His rule will extend from sea to sea
and from the River to the ends of the earth.”

A donkey symbolizes peace and a horse symbolizes war.  Jesus comes into this city knowing full well what will happen here over the next few days.  The writing is on the wall!  He doesn’t have to be omniscient to see that those in power want to do away with him.  And he comes in peace.  He will never show hostility toward those who arrest him, accuse him, whip and beat him, or even nail his hands and feet into a cross.  On the night he is arrested, in fact, he must re-iterate this aspect of his mission to one of his disciples who draws a sword and tries to defend him. 

“You live by the sword and you die by it,” he says.  And so he shows us another way.  “You live by peace, and you die at peace.”  Paul goes on to say in that hymn, that this God made flesh “humbled himself and became obedient to the point of death— even death on a cross.  He is humble as he stands there before the Sanhedrin, and they try to find blame in him.  He is gentle with Pontius Pilate, who callously plays politics with his life.  He is obedient as he is stripped, beaten, and dressed up like a bloody thorn-crowned king: mocked and ridiculed before being forced to carry the beam he would hang on to the trash heap of Golgotha.  And he is righteous on that cross, as he finds a moment, even in his own agony to impart grace and confidence to a common thief being crucified with him who sees him for what he is. 
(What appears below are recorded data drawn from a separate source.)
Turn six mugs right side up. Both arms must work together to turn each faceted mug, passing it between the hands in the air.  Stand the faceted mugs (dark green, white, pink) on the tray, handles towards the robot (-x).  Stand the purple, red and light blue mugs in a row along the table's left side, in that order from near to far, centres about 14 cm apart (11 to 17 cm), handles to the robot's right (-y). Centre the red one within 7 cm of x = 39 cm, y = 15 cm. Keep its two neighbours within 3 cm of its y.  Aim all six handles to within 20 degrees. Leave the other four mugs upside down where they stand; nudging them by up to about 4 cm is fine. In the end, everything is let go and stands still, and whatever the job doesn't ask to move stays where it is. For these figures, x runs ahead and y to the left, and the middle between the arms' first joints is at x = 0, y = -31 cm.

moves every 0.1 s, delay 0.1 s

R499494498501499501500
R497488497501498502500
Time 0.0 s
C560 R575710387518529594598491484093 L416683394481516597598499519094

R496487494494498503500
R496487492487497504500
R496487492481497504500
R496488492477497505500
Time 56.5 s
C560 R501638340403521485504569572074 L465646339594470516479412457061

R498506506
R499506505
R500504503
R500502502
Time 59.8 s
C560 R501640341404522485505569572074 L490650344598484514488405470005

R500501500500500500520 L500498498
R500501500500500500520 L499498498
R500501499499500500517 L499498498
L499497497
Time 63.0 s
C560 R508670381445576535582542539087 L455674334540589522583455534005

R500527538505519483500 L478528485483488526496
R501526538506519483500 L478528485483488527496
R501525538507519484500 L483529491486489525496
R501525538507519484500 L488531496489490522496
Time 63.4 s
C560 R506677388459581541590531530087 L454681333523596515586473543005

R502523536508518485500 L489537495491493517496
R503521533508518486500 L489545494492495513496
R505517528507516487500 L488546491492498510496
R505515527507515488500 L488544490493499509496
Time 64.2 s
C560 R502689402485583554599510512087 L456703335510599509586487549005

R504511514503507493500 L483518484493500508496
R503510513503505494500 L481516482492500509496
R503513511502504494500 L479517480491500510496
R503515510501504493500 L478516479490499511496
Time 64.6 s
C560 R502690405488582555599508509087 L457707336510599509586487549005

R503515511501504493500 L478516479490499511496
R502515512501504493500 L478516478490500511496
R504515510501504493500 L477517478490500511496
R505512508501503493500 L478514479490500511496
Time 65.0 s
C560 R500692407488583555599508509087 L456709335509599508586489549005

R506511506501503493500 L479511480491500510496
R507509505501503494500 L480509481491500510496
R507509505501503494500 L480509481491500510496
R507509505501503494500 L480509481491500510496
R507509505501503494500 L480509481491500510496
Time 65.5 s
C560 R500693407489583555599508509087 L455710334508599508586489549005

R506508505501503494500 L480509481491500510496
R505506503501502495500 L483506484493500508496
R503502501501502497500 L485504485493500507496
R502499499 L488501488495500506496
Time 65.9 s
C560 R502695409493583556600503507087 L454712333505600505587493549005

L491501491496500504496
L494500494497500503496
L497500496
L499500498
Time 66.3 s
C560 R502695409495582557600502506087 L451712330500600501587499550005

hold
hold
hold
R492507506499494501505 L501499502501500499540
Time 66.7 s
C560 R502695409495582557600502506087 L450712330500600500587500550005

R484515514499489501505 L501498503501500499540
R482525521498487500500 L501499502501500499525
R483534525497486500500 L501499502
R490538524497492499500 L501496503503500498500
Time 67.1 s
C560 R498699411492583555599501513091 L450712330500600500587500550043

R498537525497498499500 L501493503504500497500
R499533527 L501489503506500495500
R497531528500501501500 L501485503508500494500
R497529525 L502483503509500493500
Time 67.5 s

 Humble and obedient, gentle and righteous—that’s how Jesus shows us to confront the madness of the world that seeks to blame, dominate, and crucify.  That’s a lot.  That’s a lot more than those 12 men who walked with for three years could handle.  They ran for their lives.  It is asking a lot of us to “carry our own cross” and follow Jesus.  He endures all of this punishment, and he does it by coming in peace. 

The disciples, we are told, throw their cloaks on the donkey for Jesus to sit on.  They want to serve their master by making him more comfortable on this humble ride.  Then, as Luke tells the story, people take off their own cloaks as Jesus makes his way into the city, spreading the cloaks before the feet of the donkey to keep the dust from getting stirred up. 

That’s how this story is different than the other Gospel writers.  The others tell of palms, or palms and cloaks, but only Luke is devoid of palms.  We’ll call it Palm Sunday anyway.  Perhaps Luke wants us to think of cloaks.

What is a cloak worn for?  It’s worn to shield us from the elements.  And throwing them on the ground in front of someone used to be a gesture of honor and good-will.  Imagine all the waste and animal by-products in the road in those days.  We don’t really do that anymore, do we?  That gesture has gone out of our culture.  Has anyone ever thrown their coat on the ground so that someone didn’t have to step on something?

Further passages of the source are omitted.